Alexandre Dumas avait une passion immodérée pour la bonne chère. En parfait épicurien, l’écrivain aime les mets raffinés, les plats en sauce, les bons vins. Il passe également derrière les fourneaux lui-même, et chez lui, ce n’est pas une simple activité pour passer le temps.
Il soigne la préparation de ses menus et aime régaler ses convives.
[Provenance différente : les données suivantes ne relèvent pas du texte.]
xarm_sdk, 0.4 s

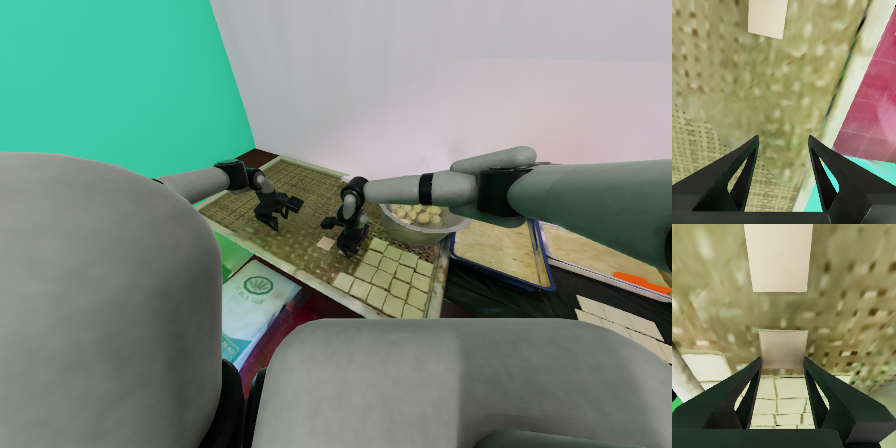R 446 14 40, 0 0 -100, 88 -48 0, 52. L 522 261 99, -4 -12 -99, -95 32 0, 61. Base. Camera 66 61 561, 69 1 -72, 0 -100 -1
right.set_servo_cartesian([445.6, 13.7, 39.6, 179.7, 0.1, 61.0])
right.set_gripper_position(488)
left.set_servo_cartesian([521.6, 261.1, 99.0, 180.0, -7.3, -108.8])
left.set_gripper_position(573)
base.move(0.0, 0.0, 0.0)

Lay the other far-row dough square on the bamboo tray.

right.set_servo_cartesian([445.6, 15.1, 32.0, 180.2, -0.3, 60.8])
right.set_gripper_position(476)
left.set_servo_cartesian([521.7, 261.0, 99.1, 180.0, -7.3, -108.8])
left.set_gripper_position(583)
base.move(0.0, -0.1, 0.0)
Il dira d’ailleurs : « Il n’est pas, cher lecteur, que vous ne sachiez que j’ai des prétentions à la littérature, mais qu’elles ne sont rien auprès de mes prétentions à la cuisine ».
Son père avait un appétit gargantuesque
Au crépuscule de sa vie, Alexandre Dumas parvient à concilier les deux puisqu’il écrit un ouvrage qui est resté célèbre : Le Grand Dictionnaire de cuisine, qui est le testament littéraire du plus fin gourmet des écrivains français. Alors d’où lui vient cette passion pour la cuisine ? Elle remonte à l’enfance.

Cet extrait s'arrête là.